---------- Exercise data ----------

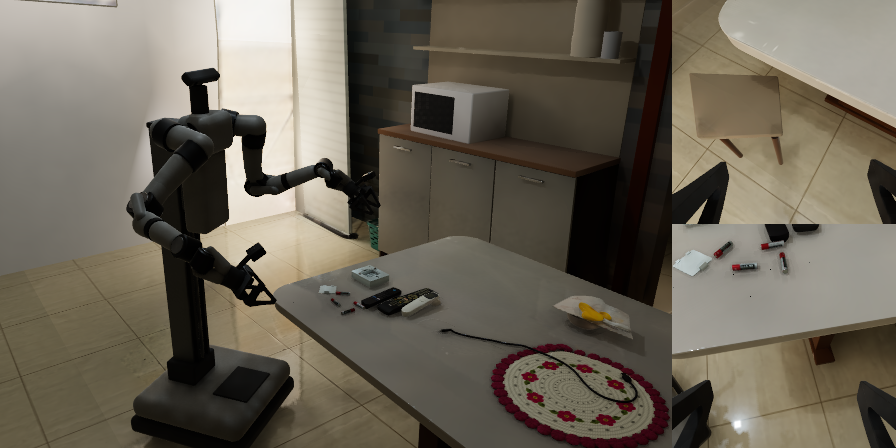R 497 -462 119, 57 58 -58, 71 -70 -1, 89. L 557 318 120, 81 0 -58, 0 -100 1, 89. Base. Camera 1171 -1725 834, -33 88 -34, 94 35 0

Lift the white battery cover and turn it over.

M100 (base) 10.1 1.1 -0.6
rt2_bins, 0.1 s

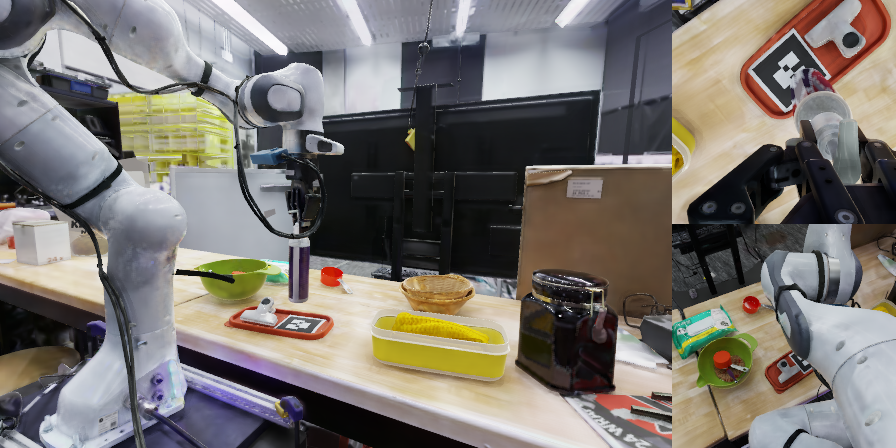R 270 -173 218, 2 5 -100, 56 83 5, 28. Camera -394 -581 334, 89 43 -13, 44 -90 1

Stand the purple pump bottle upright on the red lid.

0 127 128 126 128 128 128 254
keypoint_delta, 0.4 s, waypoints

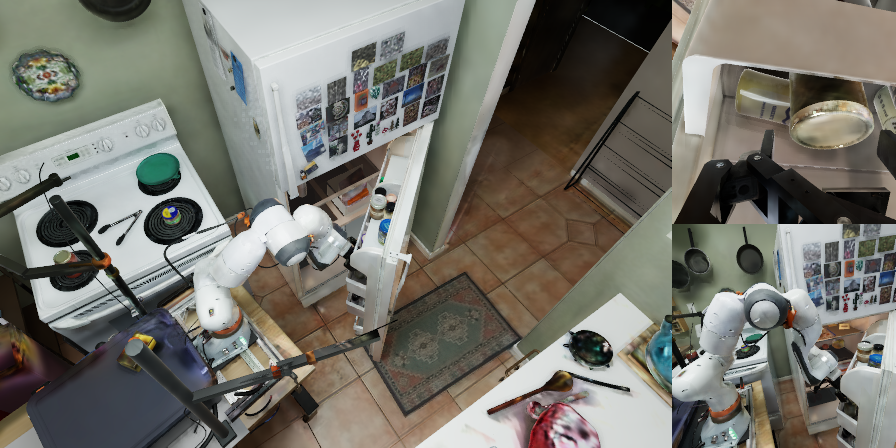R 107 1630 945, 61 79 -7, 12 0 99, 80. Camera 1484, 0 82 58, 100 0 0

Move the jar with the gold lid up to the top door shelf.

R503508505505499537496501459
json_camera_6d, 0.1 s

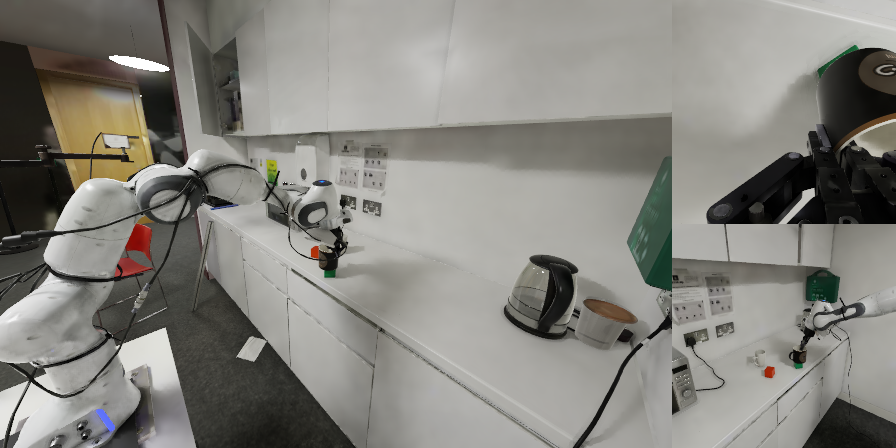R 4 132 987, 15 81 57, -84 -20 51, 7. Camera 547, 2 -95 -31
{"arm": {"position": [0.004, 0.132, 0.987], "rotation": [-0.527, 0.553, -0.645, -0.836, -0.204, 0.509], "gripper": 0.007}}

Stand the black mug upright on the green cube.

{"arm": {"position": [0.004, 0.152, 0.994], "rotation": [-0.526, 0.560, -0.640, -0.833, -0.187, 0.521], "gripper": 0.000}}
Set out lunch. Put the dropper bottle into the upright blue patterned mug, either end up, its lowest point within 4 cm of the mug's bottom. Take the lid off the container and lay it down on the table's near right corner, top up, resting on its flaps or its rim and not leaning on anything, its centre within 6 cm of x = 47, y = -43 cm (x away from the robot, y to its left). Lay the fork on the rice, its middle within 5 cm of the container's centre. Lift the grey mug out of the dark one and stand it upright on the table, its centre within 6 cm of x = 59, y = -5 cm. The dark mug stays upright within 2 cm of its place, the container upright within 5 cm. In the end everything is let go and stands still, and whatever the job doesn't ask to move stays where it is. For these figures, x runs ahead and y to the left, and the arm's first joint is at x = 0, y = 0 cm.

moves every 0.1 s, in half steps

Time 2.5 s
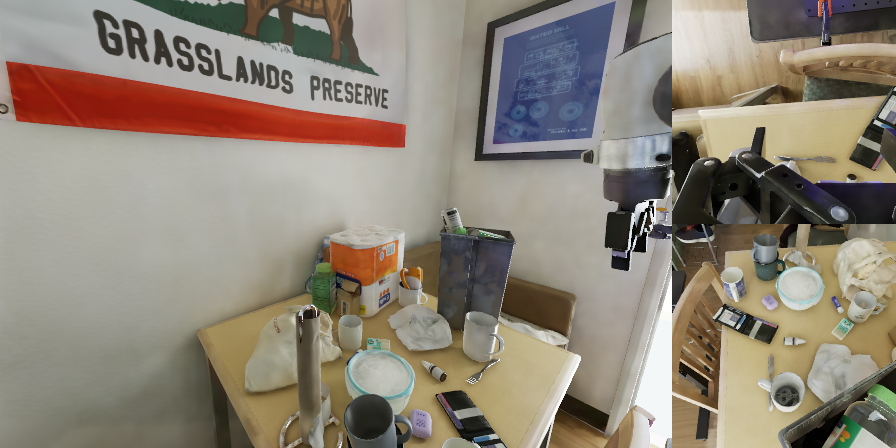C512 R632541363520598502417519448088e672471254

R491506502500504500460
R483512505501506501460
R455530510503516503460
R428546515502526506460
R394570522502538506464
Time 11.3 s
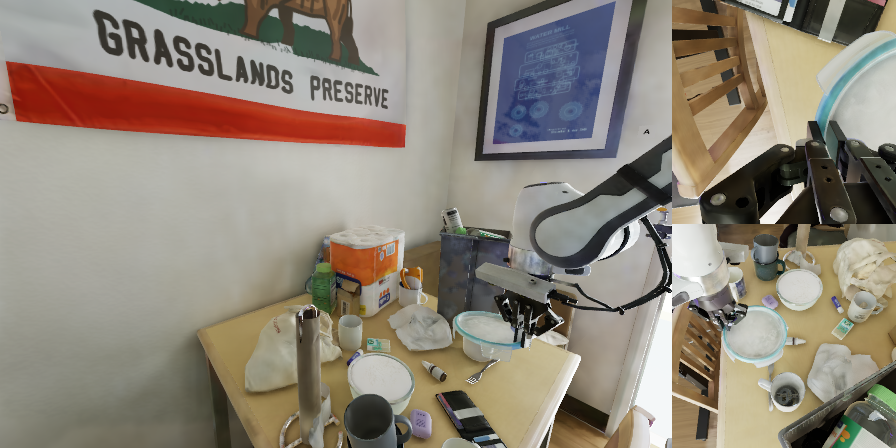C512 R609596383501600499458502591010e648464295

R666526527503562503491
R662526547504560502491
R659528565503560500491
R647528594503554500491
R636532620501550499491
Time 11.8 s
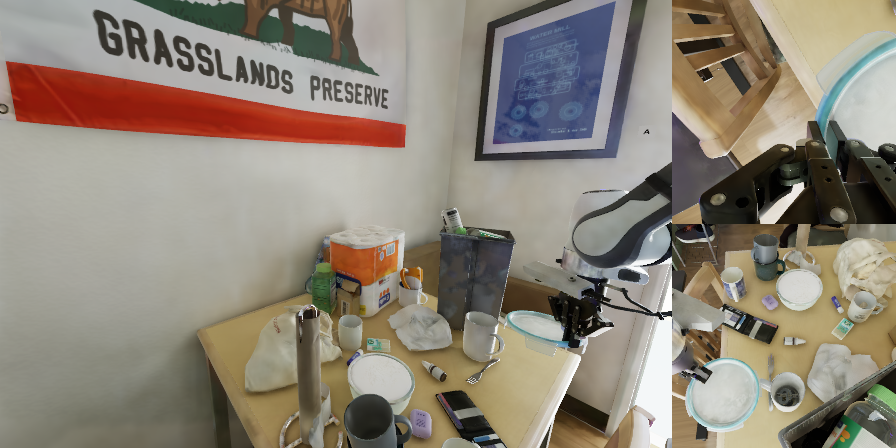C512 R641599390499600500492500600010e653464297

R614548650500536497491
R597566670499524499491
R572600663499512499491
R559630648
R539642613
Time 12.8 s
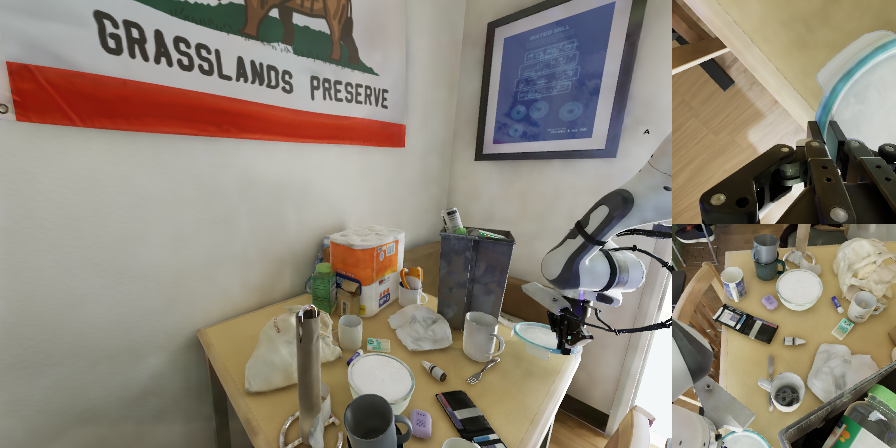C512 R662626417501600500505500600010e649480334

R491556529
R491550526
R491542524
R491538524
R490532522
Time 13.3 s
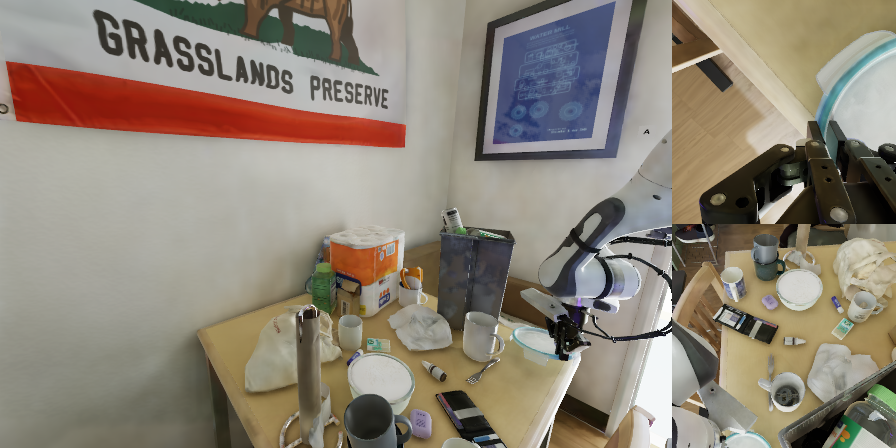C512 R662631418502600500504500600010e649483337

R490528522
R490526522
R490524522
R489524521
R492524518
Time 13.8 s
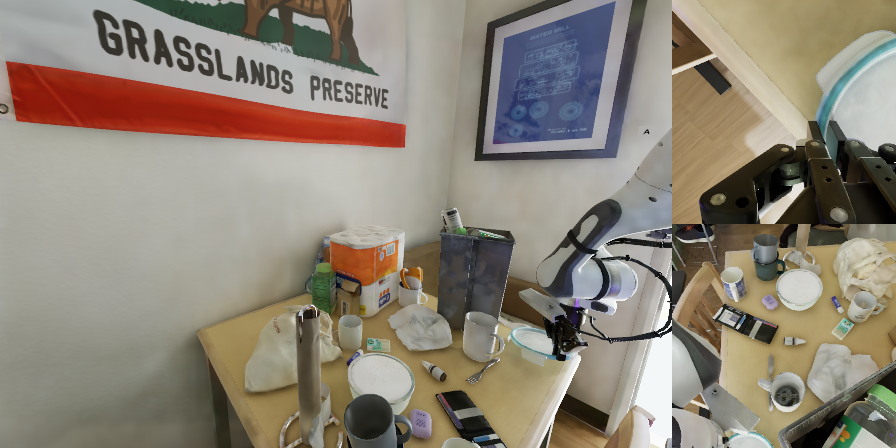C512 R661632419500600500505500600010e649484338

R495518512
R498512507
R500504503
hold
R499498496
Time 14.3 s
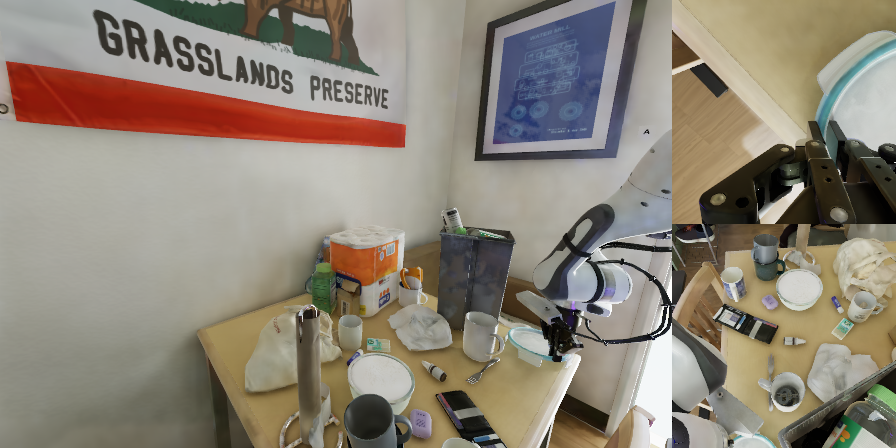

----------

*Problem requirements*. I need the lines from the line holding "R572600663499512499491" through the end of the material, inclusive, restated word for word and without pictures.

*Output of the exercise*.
R572600663499512499491
R559630648
R539642613
Time 12.8 s
C512 R662626417501600500505500600010e649480334

R491556529
R491550526
R491542524
R491538524
R490532522
Time 13.3 s
C512 R662631418502600500504500600010e649483337

R490528522
R490526522
R490524522
R489524521
R492524518
Time 13.8 s
C512 R661632419500600500505500600010e649484338

R495518512
R498512507
R500504503
hold
R499498496
Time 14.3 s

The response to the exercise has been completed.